Así, desde el punto de vista del control formal/matemático, ambos sistemas contienen un variable fijada por la autoridad; otra, por el mercado, y una tercera inamovible. Pero la gran diferencia está en lo sustancial, la estructura político/institucional y de gobernanza que implican. Así, la política monetaria de cambio fijo conlleva cero financiamiento del banco central, tanto al fisco como al sector privado. La maquinita sólo imprime en tanto el banco central compra dólares. Cada peso tiene el respaldo de dólares, en una proporción conocida por la gente. Por otro lado, el sistema flotante requiere gran profundidad financiera/institucional, las transacciones cambiarias se realizan enteramente entre particulares, el banco central ni compra ni vende a particulares en ningún caso. Por ello, los sistemas flotantes rigen con mayor eficacia donde la propia moneda es la unidad de cuenta de la población. Por otro lado, el cambio fijo es más adaptable donde la gente desconfía de sus autoridades e instituciones y emplea al dólar u otra divisa externa como unidad de cuenta.

Relevando la realidad mundial observamos sintéticamente: flotación pura, sin intervención del banco central en la compraventa de divisas, sólo existe respecto del dólar de EE.UU., el euro, y, en buena medida, la libra esterlina, y algunas de las ex colonias británicas (dólar canadiense, australiano y neozelandés). También el yen japonés. Aunque, el banco central de Japón ha intervenido en ocasiones utilizando sus reservas internacionales. Tampoco existe en Japón una clara independencia del banco central de las autoridades políticas, requisito ineludible de una política monetaria de tipo de cambio flotante puro.

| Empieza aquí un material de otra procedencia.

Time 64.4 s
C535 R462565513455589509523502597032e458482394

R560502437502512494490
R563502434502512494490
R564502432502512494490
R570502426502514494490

En el resto del mundo, todos los bancos centrales registran importantes movimientos de sus reservas internacionales, señal de constantes intervenciones en el mercado cambiario/monetario. Recordemos, cuando el banco central vende divisas está contrayendo la cantidad de dinero en circulación de forma no anticipada, y viceversa cuando compra. De modo que no es cierto que la flotación pura rija en el mundo. Pues las autoridades intervienen permanentemente en los mercados monetarios/cambiarios. El caso reciente de China, la segunda economía nacional del mundo, con pérdidas de reservas por un billón (1.000.000.000.000) de dólares en el último año para sostener la cotización del yuan, es una contundente comprobación de que la flotación es un mito, un espejismo. Ese Gobierno comunista emplea al dólar de EE.UU. para garantizar expectativas y sostener su política monetaria.

El problema con estas intervenciones cambiarias es que introducen una dualidad, una incertidumbre en las políticas enunciadas, afectando las expectativas de la población. Anuncian una política, pero la modifican -no la respetan- cuando les parece.

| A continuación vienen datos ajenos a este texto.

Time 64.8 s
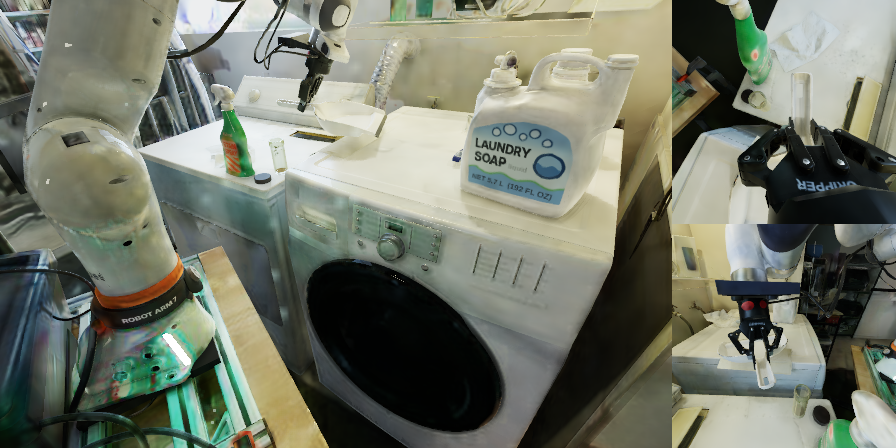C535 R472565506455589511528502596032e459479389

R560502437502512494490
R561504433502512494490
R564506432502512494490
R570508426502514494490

Explicamos más arriba, la política monetaria de tipo de cambio flotante es sólo sostenible donde rige el imperio de la ley igual para todas las personas y tiempos. Y estructuras institucionales/financieras muy sólidas y extendidas. Una gran profundidad crediticia. El logro de las naciones más avanzadas.

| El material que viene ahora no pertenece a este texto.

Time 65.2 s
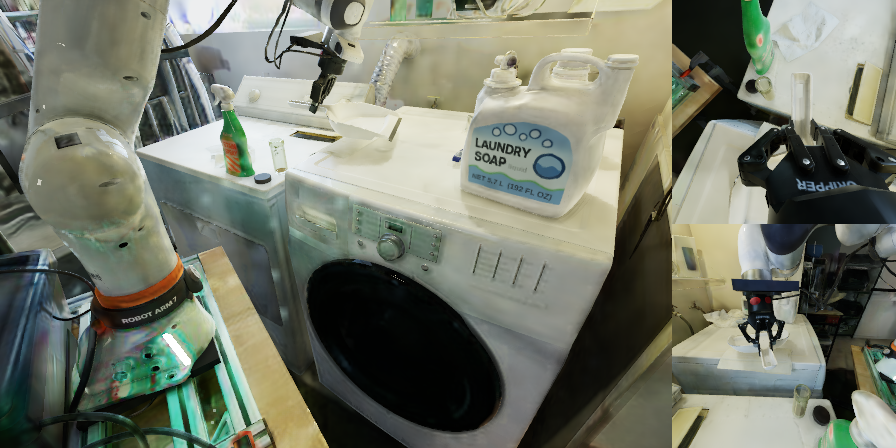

En Argentina, con índices de precios desacreditados, una población que contabiliza, piensa y decide en dólares muchas transacciones, con instituciones frágiles, frecuente recurso de créditos del banco central para el Gobierno y particulares, permanente intervención del banco central en operaciones cambiarias y crediticias, la flotación sería poco creíble. Un sostén endeble para las expectativas. Por eso, para aquietar de cuajo las perspectivas inflacionarias, sería aconsejable eliminar el déficit fiscal (o establecer una pauta precisa y rápida), y establecer un tipo de cambio fijo. Es el sistema que la gente entiende y puede comprobar fácilmente. Ese programa ofrecería las mejores probabilidades de éxito en el futuro cercano.